His teacher there? Longtime special teams guru Jerry Rosburg. Rosburg, of course, retired but then was hired as a game management coach for then-Broncos head coach Nathaniel Hackett in Week 3 last year. His input on special teams wasn’t welcomed by coordinator Dwayne Stukes, but when Hackett got fired after Week 15 and Rosburg was named the interim coach, Stukes was dismissed, too.
Rosburg tried to teach the stance to Meinerz even with just two games left in the season.
“I was not sold on that at all,” Meinerz said. “I was like, ‘How am I going to change what I’ve done my entire career?’ I’ve never done anything like this before. So I just needed some more practice and not just, ‘Hey, let’s try this against the Chiefs.’”

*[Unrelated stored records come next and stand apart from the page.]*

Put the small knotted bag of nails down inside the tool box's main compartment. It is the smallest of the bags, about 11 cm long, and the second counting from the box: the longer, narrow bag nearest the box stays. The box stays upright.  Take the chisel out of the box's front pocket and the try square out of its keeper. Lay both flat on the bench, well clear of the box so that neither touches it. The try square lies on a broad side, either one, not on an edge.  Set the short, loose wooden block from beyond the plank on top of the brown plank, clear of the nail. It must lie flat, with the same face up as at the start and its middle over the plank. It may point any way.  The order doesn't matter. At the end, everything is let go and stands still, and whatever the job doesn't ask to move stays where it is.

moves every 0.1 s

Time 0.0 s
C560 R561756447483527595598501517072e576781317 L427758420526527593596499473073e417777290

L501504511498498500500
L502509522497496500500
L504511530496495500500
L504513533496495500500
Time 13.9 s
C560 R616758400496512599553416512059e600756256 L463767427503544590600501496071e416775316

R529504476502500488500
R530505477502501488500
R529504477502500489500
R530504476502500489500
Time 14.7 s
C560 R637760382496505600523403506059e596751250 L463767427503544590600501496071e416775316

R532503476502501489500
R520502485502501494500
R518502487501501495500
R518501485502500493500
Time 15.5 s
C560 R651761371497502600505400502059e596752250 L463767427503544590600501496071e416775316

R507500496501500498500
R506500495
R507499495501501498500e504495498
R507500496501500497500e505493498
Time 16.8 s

Even still, he was actually in search of a better way.
Meinerz injured his hamstring Week 1 against Seattle last year blocking on the field goal unit when his foot slipped as the rush came over the top of him and he found himself, “in this weird, like, splits position.”
“Someone jumped through the ‘B’ gap and kind of pushed me. So I was in a variation of doing the splits. I felt it pop right away.”
Meinerz missed four weeks with the injury and it was still on his mind months later when he met Powers.
“He said, ‘I’m never letting that happen again,’” Powers recalled.
Denver’s special teams coaches Ben Kotwica and Mike Westhoff don’t teach the stance, but they understood Powers’ belief in it enough to allow he and Meinerz to stick with it. In Baltimore, the tackles use a similar stance, though not with their knee fully on the ground.
“They’re just very low,” Powers said. “It really only works inside.”
Meinerz, reluctant to change on the fly late last year, is now a true believer in the Baltimore field goal stance. He’s never going back. And he plans on spreading the good word.
“That’s going to be my field goal stance forever,” he said. “And I’m going to teach it to the young bucks.”